En contraste, Deisy Osorio (Pacto Histórico) cuestionó de dónde se harán los recortes que está anunciando el Gobierno de De la Espriella, teniendo en cuenta que cerca del 90 % del presupuesto es inflexible.
Ante la solicitud de varios congresistas de que se radique la nueva versión del presupuesto antes del 30 de agosto, Miguel Gómez, ministro de Hacienda, informó que se radicará el 26 de agosto.
Así quedó la votación
- Comisión Cuarta de Cámara: 16 votos por el sí
- Comisión Cuarta de Senado: 10 votos por el sí y cuatro por el no
- Comisión Tercera de Cámara: 20 votos por el sí y cinco por el no
- Comisión Tercera de Senado: 10 votos por el sí
“Es una chambonada”: minhacienda
Gómez empezó su discurso pidiéndole a las comisiones económicas del Congreso que “se ponga en sus zapatos”: “Llego al Ministerio de Hacienda en la peor crisis económica que recuerde la historia de Colombia.
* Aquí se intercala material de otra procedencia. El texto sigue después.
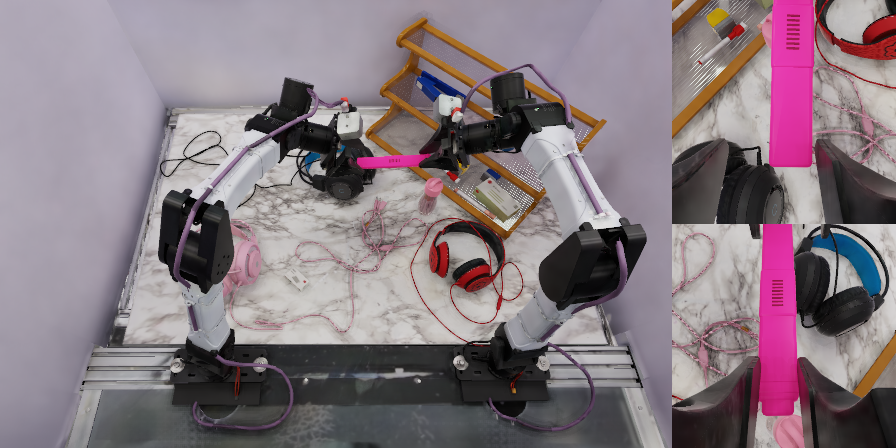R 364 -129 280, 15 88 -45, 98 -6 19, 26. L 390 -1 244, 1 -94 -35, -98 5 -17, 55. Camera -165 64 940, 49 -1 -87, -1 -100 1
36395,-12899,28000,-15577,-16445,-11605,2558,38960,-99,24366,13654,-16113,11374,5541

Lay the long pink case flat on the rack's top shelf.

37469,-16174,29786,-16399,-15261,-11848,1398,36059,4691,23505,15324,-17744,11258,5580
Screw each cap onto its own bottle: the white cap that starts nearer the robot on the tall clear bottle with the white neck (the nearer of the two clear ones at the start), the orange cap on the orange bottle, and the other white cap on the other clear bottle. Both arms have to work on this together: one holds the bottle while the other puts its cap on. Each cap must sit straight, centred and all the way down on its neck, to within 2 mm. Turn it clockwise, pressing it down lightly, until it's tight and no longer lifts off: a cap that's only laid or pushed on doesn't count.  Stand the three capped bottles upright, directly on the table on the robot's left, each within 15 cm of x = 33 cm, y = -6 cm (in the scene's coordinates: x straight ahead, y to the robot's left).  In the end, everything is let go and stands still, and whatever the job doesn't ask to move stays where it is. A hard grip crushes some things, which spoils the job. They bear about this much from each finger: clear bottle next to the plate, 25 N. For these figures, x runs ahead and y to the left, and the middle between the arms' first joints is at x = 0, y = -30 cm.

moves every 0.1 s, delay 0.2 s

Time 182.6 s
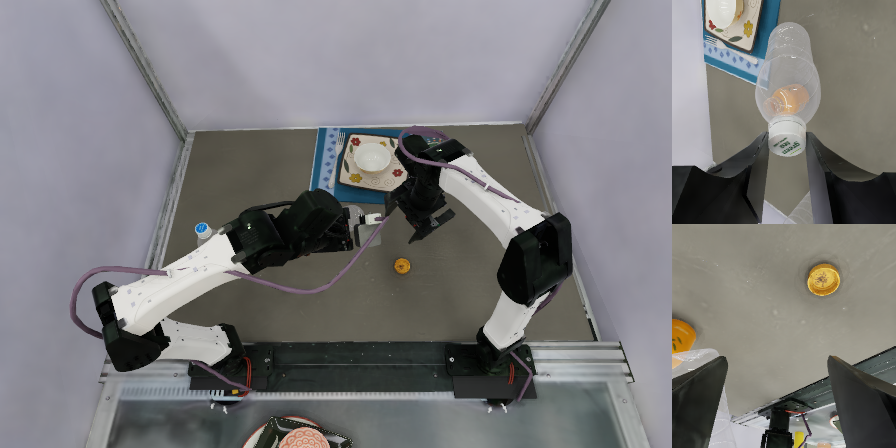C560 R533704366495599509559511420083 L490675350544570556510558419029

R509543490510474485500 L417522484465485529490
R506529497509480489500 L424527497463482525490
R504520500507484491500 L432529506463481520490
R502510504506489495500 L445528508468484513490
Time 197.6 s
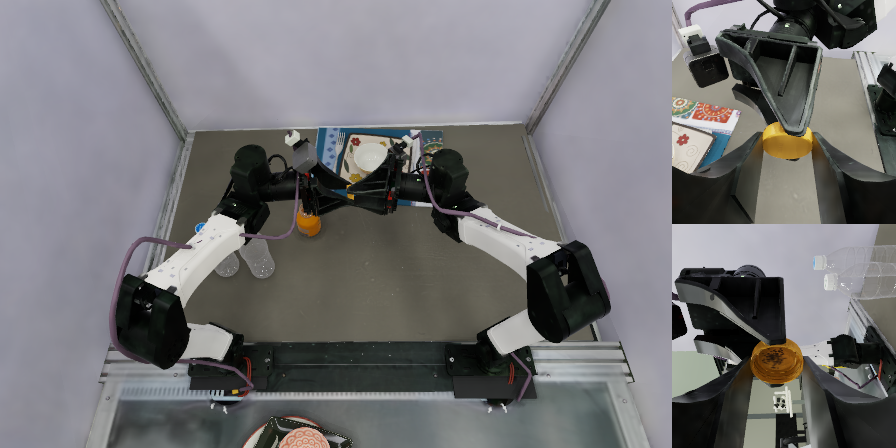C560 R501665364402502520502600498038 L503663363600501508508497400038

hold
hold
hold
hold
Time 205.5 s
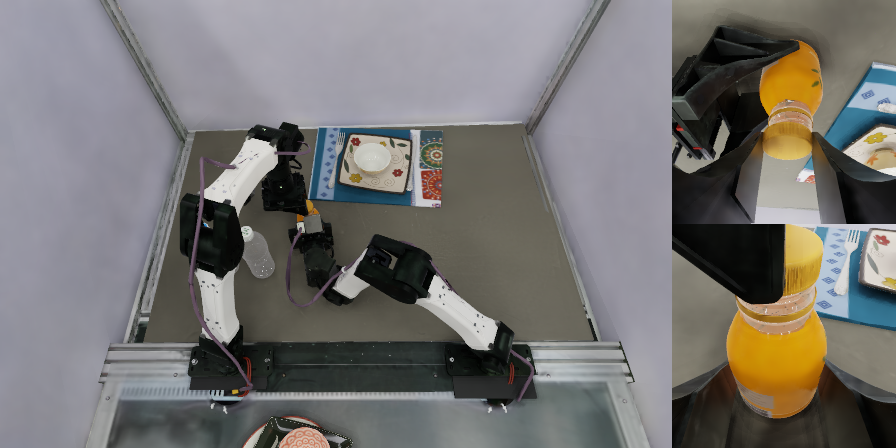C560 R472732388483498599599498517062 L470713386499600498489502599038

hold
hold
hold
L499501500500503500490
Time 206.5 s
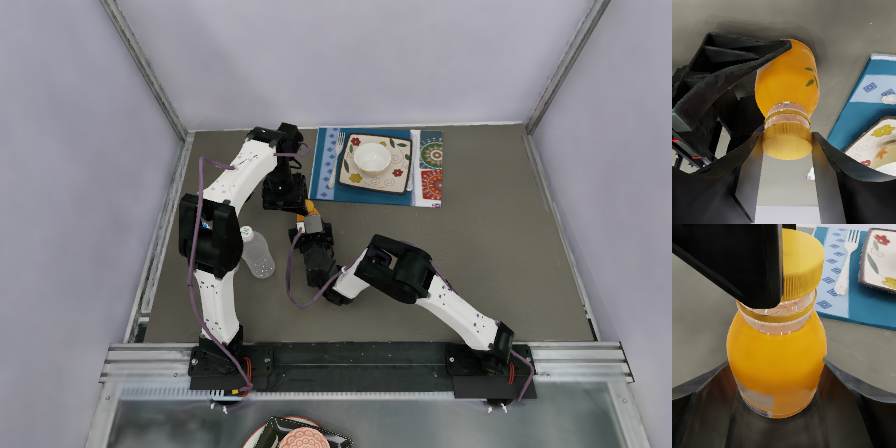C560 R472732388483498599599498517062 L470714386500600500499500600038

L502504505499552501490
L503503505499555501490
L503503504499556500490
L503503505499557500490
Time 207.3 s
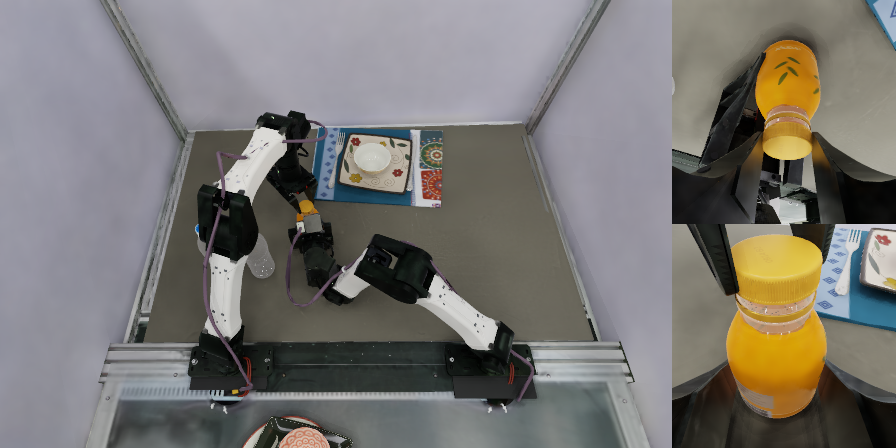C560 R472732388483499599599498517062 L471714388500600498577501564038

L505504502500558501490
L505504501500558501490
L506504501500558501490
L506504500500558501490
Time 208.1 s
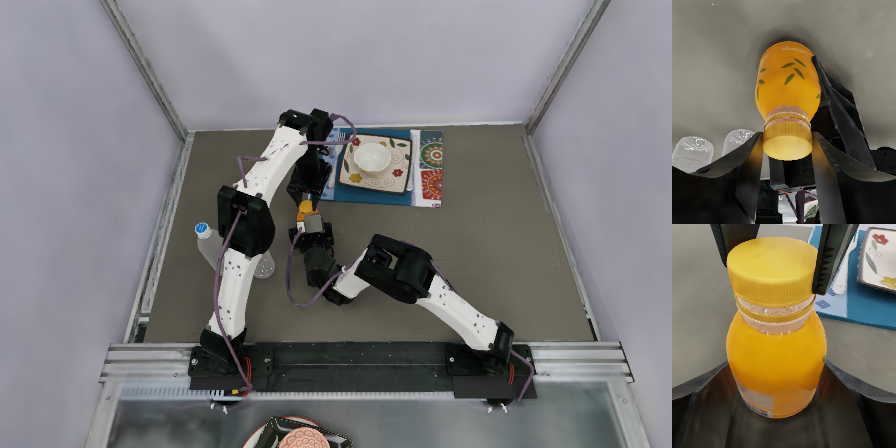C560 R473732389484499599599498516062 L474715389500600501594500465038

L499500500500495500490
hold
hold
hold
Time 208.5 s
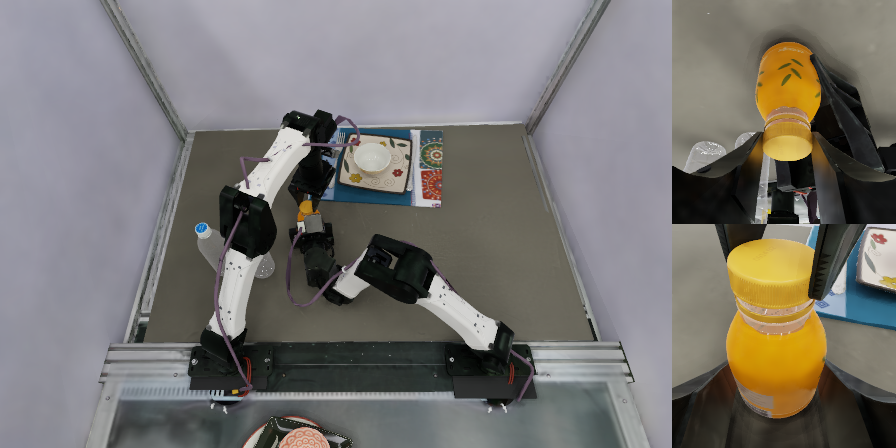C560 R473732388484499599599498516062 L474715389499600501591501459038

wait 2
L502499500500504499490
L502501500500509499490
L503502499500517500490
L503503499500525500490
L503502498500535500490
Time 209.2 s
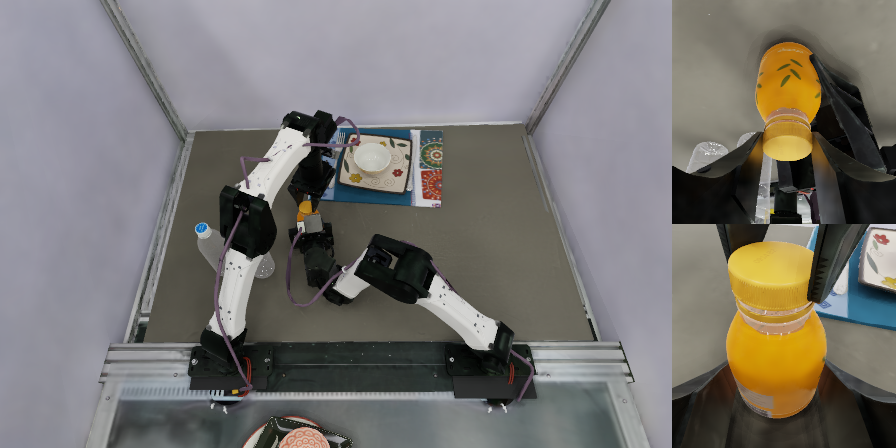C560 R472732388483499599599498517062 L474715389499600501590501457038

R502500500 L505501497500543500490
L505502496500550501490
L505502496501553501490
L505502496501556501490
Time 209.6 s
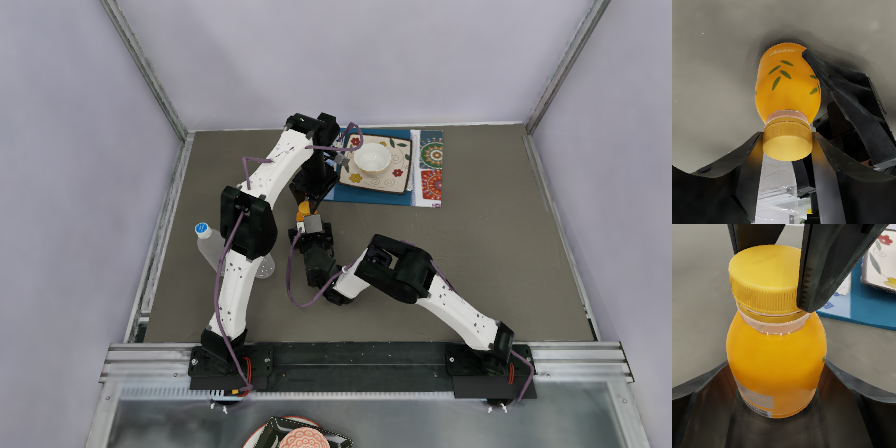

Me posesiono y a los 30 minutos de estar en mi despacho hay un temblor y empiezan a sonar los teléfonos para recordarme que cualquier problema que hay en Colombia es un problema del Ministerio de Hacienda”.
Gómez aseguró que pese a las “gravísimas condiciones fiscales heredadas”, es necesario destinar recursos para atender a las víctimas. De ahí que anunció una serie de medidas para atender la emergencia.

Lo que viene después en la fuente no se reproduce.